“Easy, little mon,” he said leisurely, regarding the small fury before him with mournful interest. “Eh, but thee do be a little spit-cat, surely!”
James Moore stood, breathing deep, his hand still buried in Owd Bob's coat.
“If yo'd touched him,” he explained, “I couldna ha' stopped him. He'd ha' mauled yo' afore iver I could ha' had him off. They're bad to hold, the Gray Dogs, when they're roosed.”
“Ay, ma word, that they are!” corroborated Tammas, speaking from the experience of sixty years. “Once on, yo' canna get 'em off.”
The little man turned away.
“Ye're all agin me,” he said, and his voice shook. A pitiful figure he made, standing there with the water dripping from him. A red stream was running slowly from his chin; his head was bare, and face working.
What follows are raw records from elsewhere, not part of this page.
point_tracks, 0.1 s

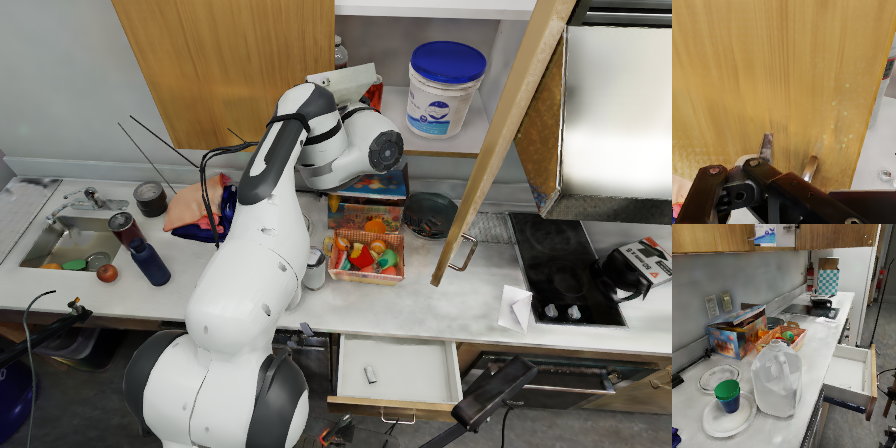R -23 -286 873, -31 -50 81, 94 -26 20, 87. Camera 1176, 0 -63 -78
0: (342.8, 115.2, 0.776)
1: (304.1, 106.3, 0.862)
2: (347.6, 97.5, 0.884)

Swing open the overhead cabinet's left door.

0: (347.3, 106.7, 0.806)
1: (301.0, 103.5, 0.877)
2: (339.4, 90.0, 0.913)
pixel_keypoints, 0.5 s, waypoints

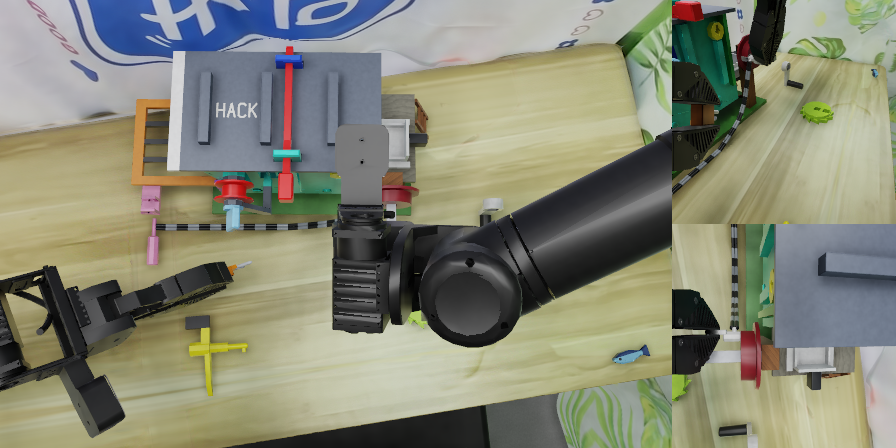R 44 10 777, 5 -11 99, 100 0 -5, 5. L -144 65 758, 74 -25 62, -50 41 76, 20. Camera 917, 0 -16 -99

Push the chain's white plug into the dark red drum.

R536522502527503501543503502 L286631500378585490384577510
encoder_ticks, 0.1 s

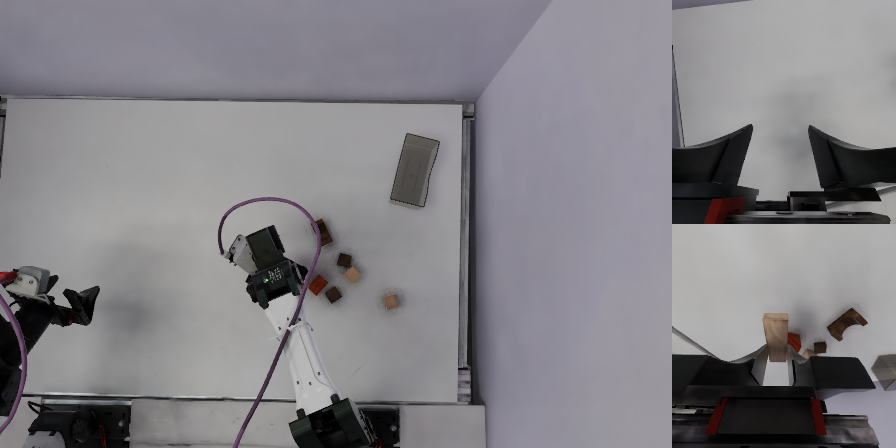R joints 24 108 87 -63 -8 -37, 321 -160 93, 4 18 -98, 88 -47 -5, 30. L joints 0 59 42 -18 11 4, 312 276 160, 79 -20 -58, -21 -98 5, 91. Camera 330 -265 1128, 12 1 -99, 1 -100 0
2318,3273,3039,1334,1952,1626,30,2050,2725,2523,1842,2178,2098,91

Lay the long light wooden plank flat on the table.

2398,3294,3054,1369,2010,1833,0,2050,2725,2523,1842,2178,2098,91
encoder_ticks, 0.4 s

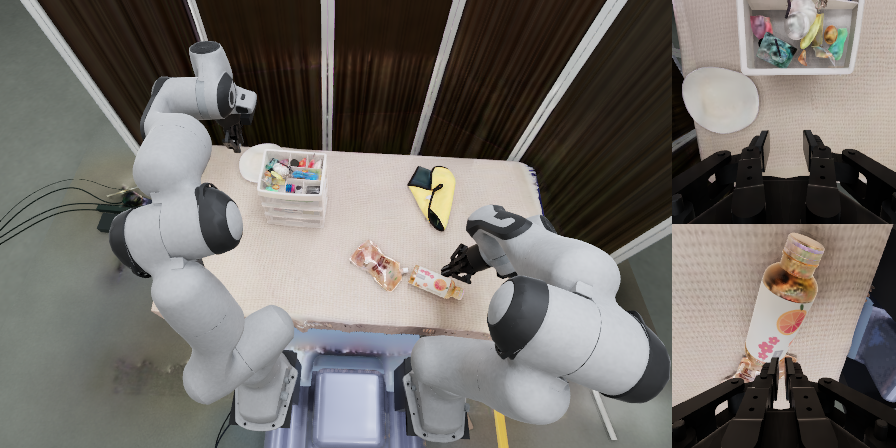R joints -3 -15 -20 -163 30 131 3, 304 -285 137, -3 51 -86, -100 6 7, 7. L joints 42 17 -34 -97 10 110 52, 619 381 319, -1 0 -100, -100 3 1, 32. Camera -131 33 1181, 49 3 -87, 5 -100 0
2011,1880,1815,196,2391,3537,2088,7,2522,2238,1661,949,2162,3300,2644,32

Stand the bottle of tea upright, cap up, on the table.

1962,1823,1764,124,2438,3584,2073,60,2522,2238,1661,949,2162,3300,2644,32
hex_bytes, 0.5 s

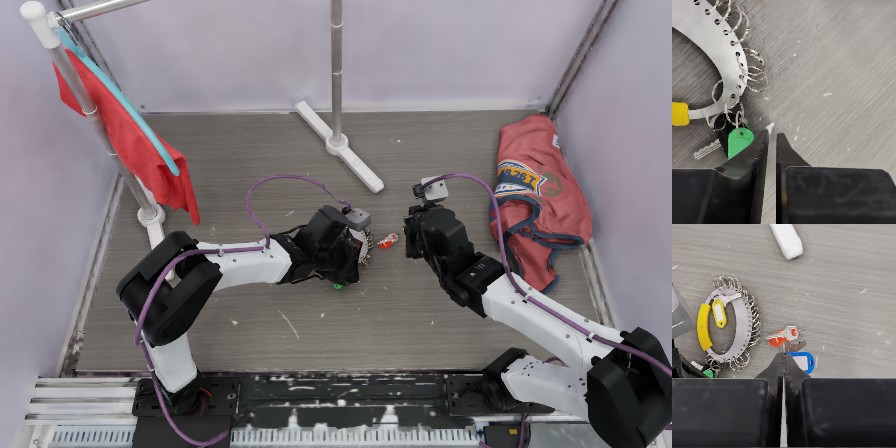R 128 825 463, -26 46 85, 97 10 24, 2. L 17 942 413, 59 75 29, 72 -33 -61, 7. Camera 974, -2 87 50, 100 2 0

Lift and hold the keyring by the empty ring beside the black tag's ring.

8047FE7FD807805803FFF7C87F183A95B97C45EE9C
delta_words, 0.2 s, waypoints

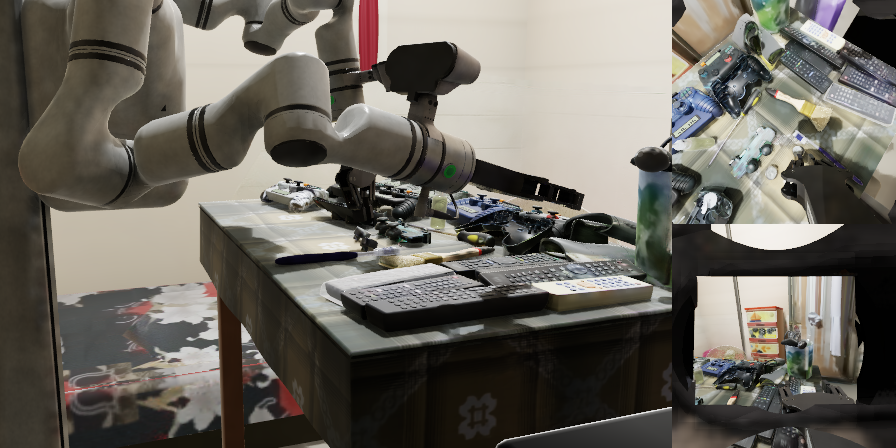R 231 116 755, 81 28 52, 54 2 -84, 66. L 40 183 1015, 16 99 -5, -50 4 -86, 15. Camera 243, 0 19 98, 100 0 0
James Moore stood eyeing him with some pity and some contempt. Behind was Tammas, enjoying the scene. While Sam'l regarded them all with an impassive melancholy.
M'Adam turned and bent over Red Wull, who still lay like a dead thing. As his master handled him, the button-tail quivered feebly; he opened his eyes, looked about him, snarled faintly, and glared with devilish hate at the gray dog and the group with him.
The little man picked him up, stroking him tenderly. Then he turned away and on to the bridge. Half-way across he stopped. It rattled feverishly beneath him, for he still trembled like a palsied man.
“Man, Moore!” he called, striving to quell the agitation in his voice—“I wad shoot yon dog.”